Interview with Ms. Rabab Fatima, the Regional Representative for South Asia at the International Organisation for Migration

This year December 18 has been observed as International Migrants Day with the theme of “Dignity and justice are the rights of migrant workers”. On that occasion Ms. Rabab Fatima (RF), Regional Representative of IOM for South Asia spoke to Law Desk of The Daily Star (LD). A career diplomat, Ms. Fatima has extensive experience and specialisation in migration, human rights, humanitarian issues.

World Migration Report 2008 (WMR), launched by the International Organisation for Migration (IOM), stated that people are becoming increasingly mobile within and across borders to meet the social and economic challenges of globalisation with the search for employment at the heart of most movement in the 21st century. IOM is the leading inter-governmental organisation in the field of migration and works closely with governmental, intergovernmental and non-governmental partners and is dedicated to promoting humane and orderly migration for the benefit of all. It does so by providing services and advice to governments and migrants.

LD: According to IOM Dhaka, what are some of the major issues faced by Bangladeshi migrant workers? What role does IOM play in addressing these issues?
RF: Labour migration is a very important livelihood option for many Bangladeshis. In 2007 alone, a total of 832,000 Bangladeshis left for foreign employment and this number is expected to grow exponentially in the coming years. Remittances earned by Bangladeshi migrant workers are also of great importance. During the 2007-2008 fiscal year, the country earned approximately US$ 9.91 billion as remittance.

The exploitation of the labour migration process and malpractices of unscrupulous recruitment agencies, and the ignorance and often lack of awareness of the labour migrants, who are in most cases naive and innocent first-time travellers, make them particularly vulnerable. At the policy level, IOM has been supporting the Government of Bangladesh (GOB) to develop a mechanism to prevent the reported abuse and exploitation in the labour migration process. The fact remains that there is a great demand for Bangladeshi workers abroad. In general Bangladeshis have a very good reputation abroad as honest and hard working workers. However, along with newer opportunities everyday, the international labour market is also becoming increasingly competitive, and it is therefore essential for Bangladeshi migrant workers to develop their skills. IOM has been providing support for skill development programmes in collaboration with the Government of Bangladesh. Another concern faced by Bangladeshi migrant workers are that they often lack the awareness about proper migration channels and procedures, their rights, the available support systems, etc. This obviously makes them vulnerable at all stages of the emigration process, including in the destination countries.
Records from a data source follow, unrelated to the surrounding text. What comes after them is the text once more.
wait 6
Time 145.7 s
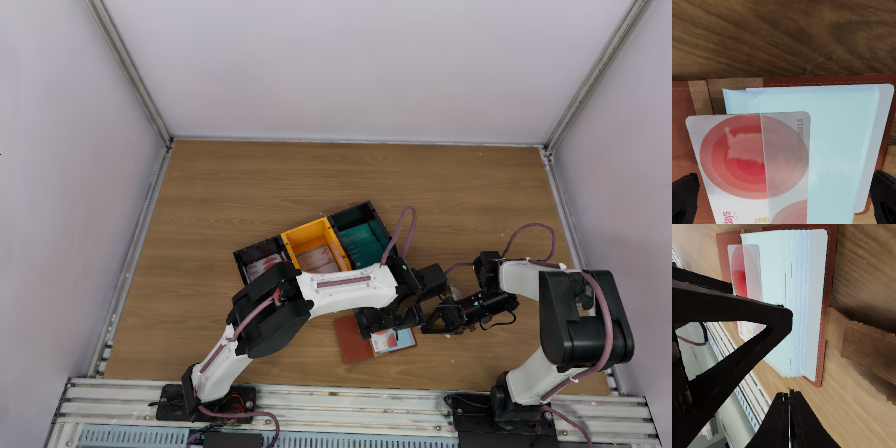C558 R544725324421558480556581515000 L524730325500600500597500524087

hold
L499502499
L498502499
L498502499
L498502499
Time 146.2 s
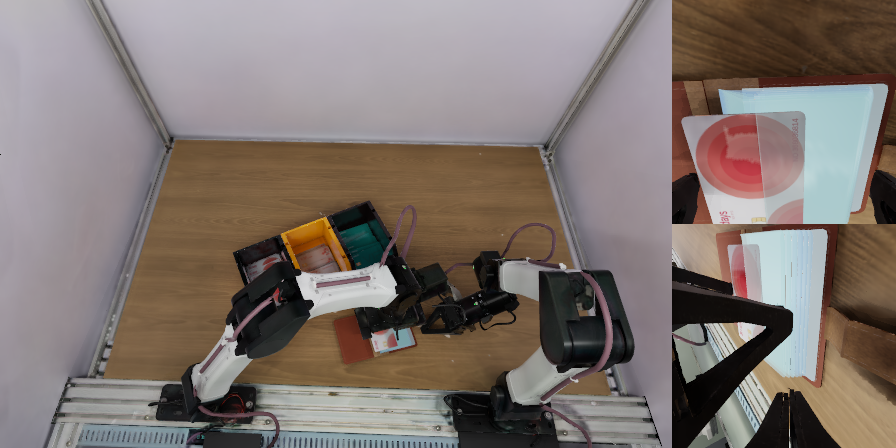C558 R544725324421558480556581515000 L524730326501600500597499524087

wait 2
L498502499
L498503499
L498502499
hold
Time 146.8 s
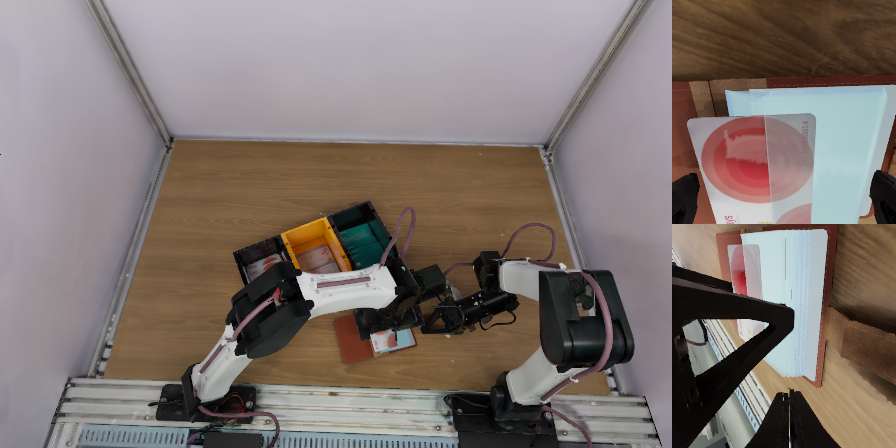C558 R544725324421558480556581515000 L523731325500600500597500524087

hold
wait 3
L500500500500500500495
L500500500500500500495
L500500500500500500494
To address this problem, we have been carrying out information campaigns to create awareness amongst migrants, their families as well as the community in general, about safe migration procedures and processes; regular channels to send remittances; their rights in the destination countries and so on.

LD: Fine lines differentiate human trafficking, smuggling of migrants and safe migration. In our domestic situation which one is the most common and challenging phenomenon?
RF: Yes, it is true that there is a fine line distinguishing these different forms of exploitation, and it is very important for those dealing with such situations to be able to make that distinction and come up with appropriate interventions.
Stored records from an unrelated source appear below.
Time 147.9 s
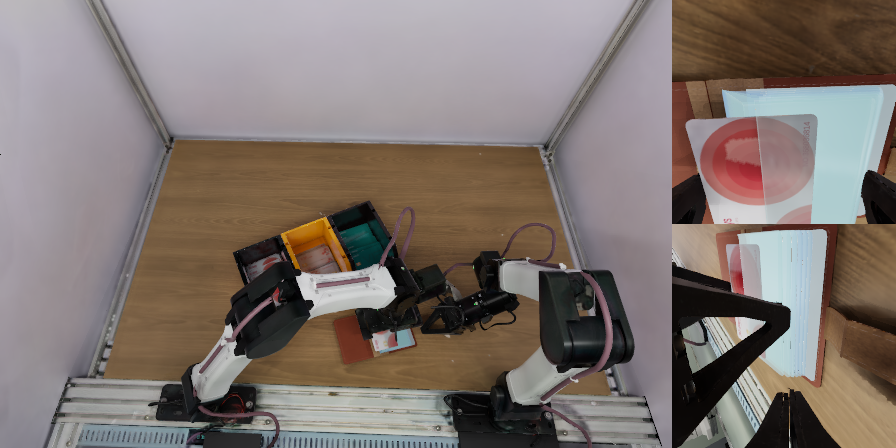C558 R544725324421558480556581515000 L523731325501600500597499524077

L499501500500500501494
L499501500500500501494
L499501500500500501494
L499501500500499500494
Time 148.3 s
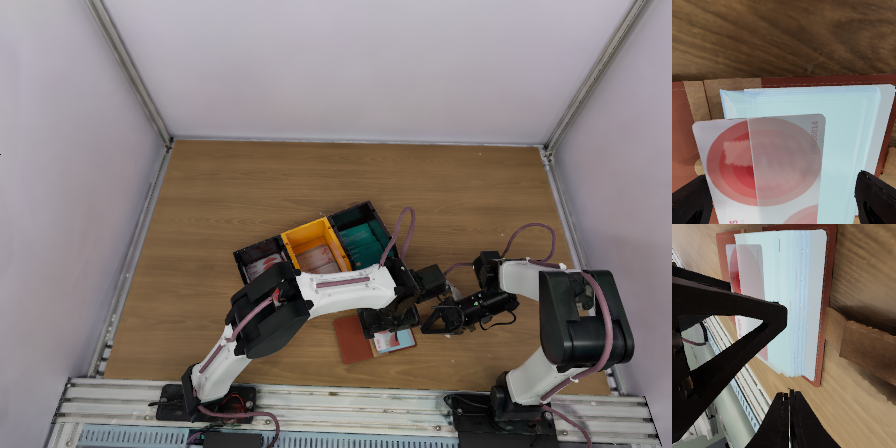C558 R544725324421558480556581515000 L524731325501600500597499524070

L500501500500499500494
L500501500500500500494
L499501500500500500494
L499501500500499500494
In contrast to trafficking in persons and human smugglings, which are the different manifestations of irregular migration and leads to an exploitative situation, safe migration is a process of human mobility where there is no exploitation. In such a situation, an individual is in a position to enjoy his/her human rights and be entitled to enjoy the benefits of the whole migration process. In order to ensure safe migration and prevent irregular migration, it is important to have a strong legal framework as well as institutional mechanisms. At the same time, there is a need for raising peoples' awareness on safe migration vis-à-vis trafficking in persons. And also expand the opportunities for regular migration. In Bangladesh, we have been working closely with the Government and other partners in the areas of counter-trafficking and facilitating safe migration.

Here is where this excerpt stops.